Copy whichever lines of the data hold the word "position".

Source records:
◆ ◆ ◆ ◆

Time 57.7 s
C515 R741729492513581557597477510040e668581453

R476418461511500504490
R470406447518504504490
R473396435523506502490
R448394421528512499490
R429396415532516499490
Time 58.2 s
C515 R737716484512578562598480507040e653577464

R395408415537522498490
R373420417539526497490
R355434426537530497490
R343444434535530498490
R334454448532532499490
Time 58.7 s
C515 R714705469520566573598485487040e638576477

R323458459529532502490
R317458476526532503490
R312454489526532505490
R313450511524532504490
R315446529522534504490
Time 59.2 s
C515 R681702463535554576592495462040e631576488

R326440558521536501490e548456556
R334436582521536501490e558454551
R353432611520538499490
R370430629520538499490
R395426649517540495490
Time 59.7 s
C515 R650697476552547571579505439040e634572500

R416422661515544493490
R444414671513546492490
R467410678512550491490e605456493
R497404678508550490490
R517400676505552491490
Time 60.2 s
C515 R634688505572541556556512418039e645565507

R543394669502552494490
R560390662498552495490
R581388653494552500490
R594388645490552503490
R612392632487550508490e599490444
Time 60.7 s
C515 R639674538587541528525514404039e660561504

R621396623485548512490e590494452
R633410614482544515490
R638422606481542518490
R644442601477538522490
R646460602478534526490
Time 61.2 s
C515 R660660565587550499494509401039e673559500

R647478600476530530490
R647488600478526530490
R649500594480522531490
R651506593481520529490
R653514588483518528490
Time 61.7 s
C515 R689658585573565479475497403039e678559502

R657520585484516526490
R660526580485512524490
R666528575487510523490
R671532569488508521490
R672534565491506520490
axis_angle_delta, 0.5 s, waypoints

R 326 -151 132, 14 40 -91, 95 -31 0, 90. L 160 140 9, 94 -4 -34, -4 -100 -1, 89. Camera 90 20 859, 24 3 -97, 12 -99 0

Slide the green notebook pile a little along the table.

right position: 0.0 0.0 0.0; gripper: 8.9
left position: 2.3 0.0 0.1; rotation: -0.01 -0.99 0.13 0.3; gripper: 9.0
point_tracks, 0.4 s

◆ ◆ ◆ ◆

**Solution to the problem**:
right position: 0.0 0.0 0.0; gripper: 8.9
left position: 2.3 0.0 0.1; rotation: -0.01 -0.99 0.13 0.3; gripper: 9.0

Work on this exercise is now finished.